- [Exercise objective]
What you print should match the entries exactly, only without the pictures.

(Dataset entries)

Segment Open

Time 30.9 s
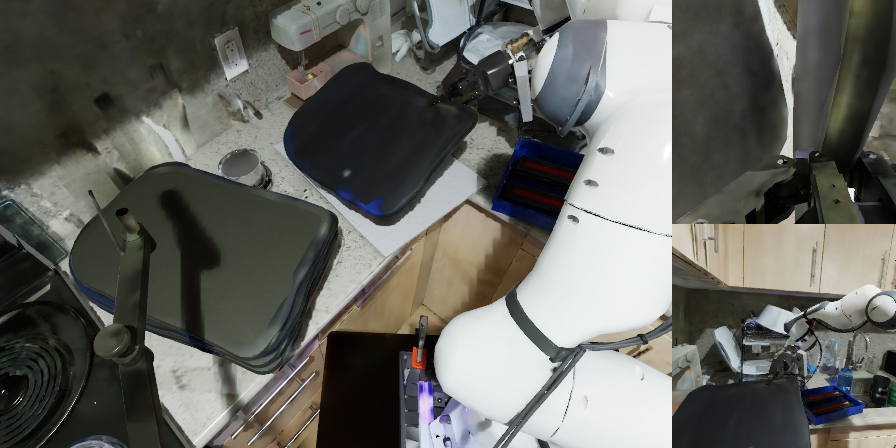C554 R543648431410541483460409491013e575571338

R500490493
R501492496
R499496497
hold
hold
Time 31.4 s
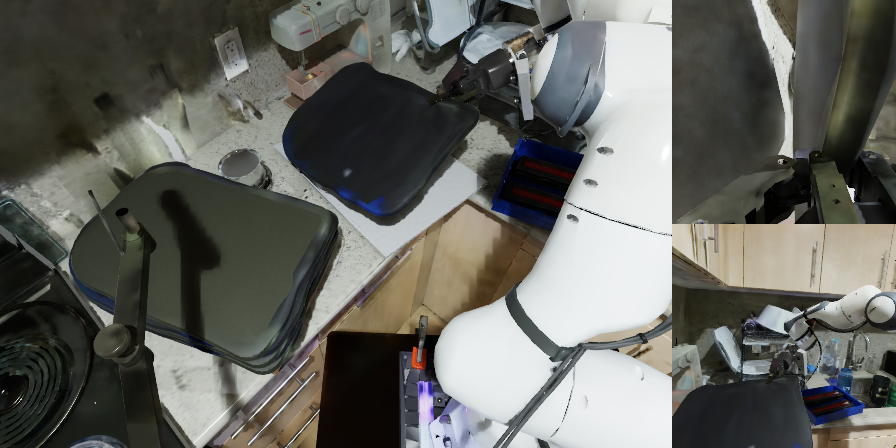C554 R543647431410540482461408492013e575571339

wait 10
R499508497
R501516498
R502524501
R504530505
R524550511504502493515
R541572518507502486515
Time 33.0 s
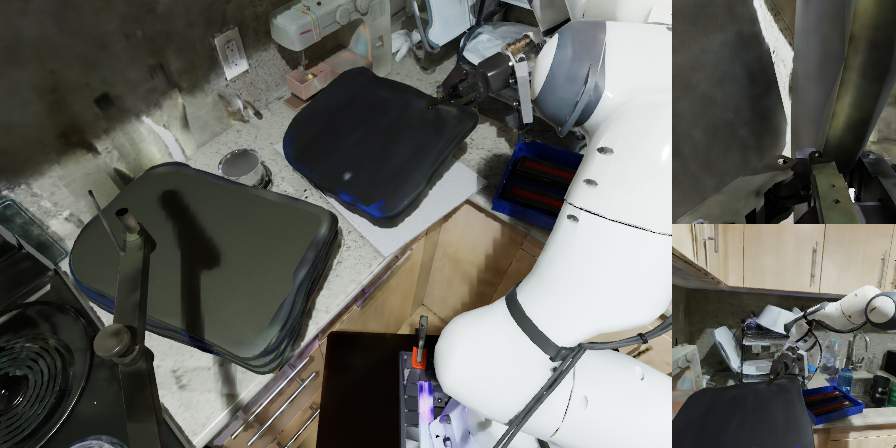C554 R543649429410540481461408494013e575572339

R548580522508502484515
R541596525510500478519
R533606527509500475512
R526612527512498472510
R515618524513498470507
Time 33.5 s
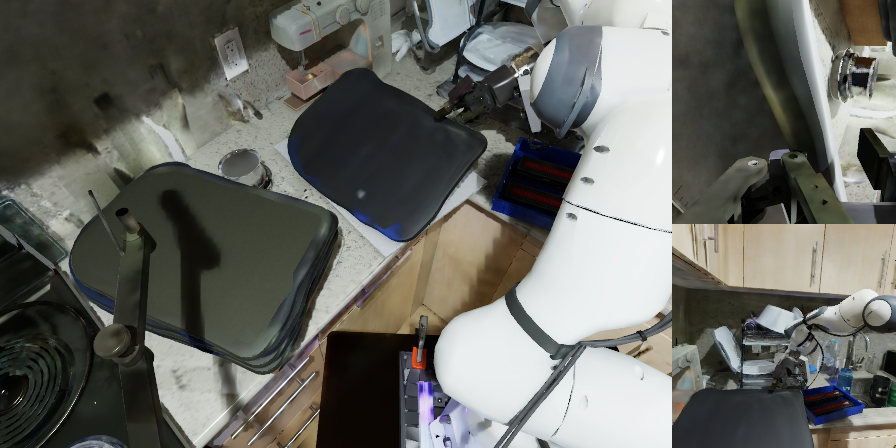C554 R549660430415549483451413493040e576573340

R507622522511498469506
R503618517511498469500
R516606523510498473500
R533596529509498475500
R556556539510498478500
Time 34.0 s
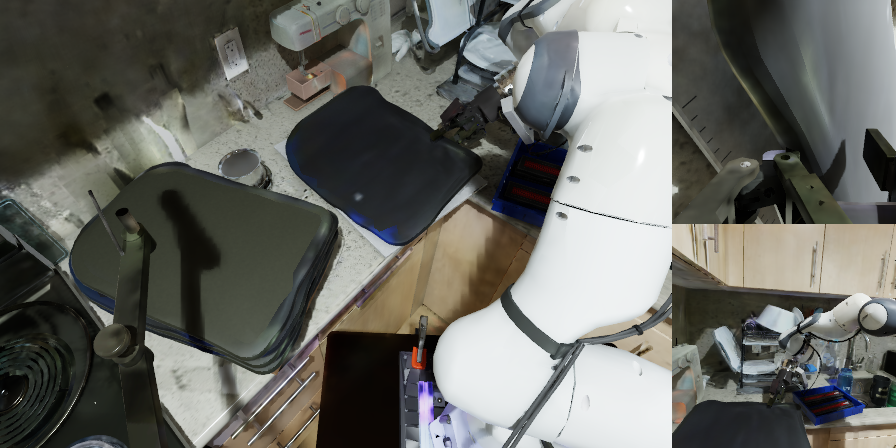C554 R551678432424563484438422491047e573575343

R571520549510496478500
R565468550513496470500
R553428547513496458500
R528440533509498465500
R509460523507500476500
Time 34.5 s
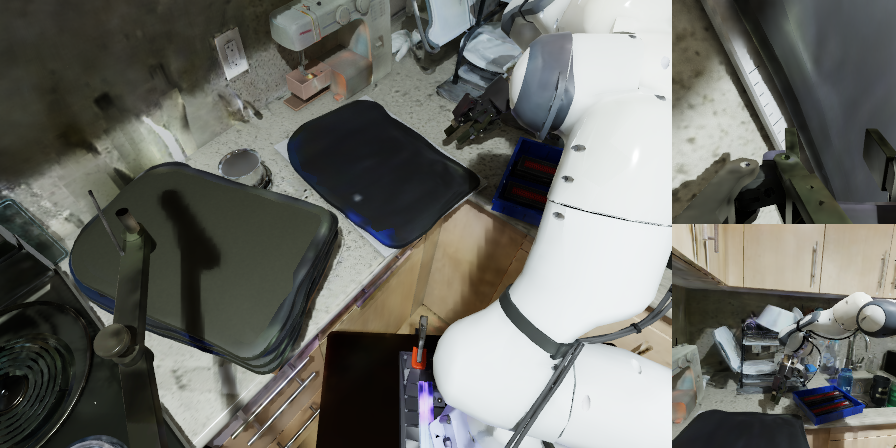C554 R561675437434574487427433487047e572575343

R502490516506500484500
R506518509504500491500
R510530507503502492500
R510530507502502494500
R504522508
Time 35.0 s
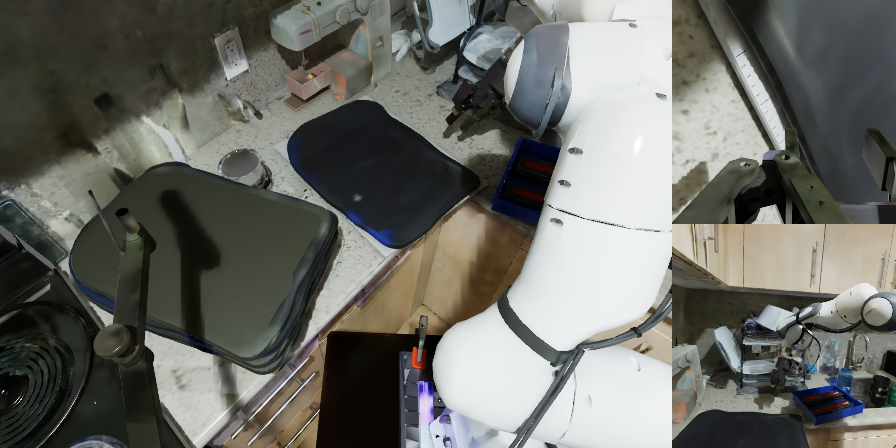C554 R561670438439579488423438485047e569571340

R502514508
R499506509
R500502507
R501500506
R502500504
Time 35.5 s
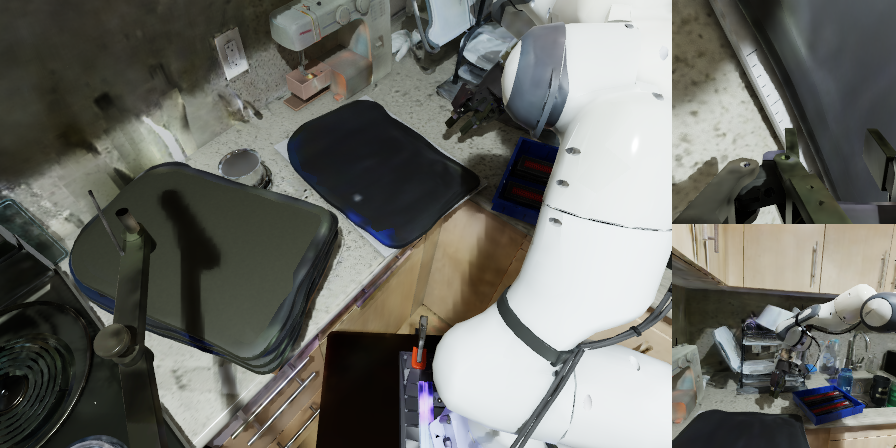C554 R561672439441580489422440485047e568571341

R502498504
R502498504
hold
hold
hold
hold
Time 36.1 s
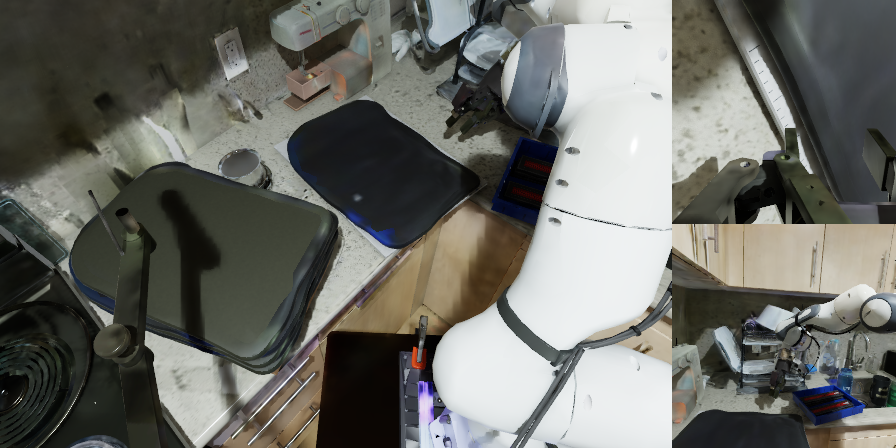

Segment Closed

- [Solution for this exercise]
Time 30.9 s
C554 R543648431410541483460409491013e575571338

R500490493
R501492496
R499496497
hold
hold
Time 31.4 s
C554 R543647431410540482461408492013e575571339

wait 10
R499508497
R501516498
R502524501
R504530505
R524550511504502493515
R541572518507502486515
Time 33.0 s
C554 R543649429410540481461408494013e575572339

R548580522508502484515
R541596525510500478519
R533606527509500475512
R526612527512498472510
R515618524513498470507
Time 33.5 s
C554 R549660430415549483451413493040e576573340

R507622522511498469506
R503618517511498469500
R516606523510498473500
R533596529509498475500
R556556539510498478500
Time 34.0 s
C554 R551678432424563484438422491047e573575343

R571520549510496478500
R565468550513496470500
R553428547513496458500
R528440533509498465500
R509460523507500476500
Time 34.5 s
C554 R561675437434574487427433487047e572575343

R502490516506500484500
R506518509504500491500
R510530507503502492500
R510530507502502494500
R504522508
Time 35.0 s
C554 R561670438439579488423438485047e569571340

R502514508
R499506509
R500502507
R501500506
R502500504
Time 35.5 s
C554 R561672439441580489422440485047e568571341

R502498504
R502498504
hold
hold
hold
hold
Time 36.1 s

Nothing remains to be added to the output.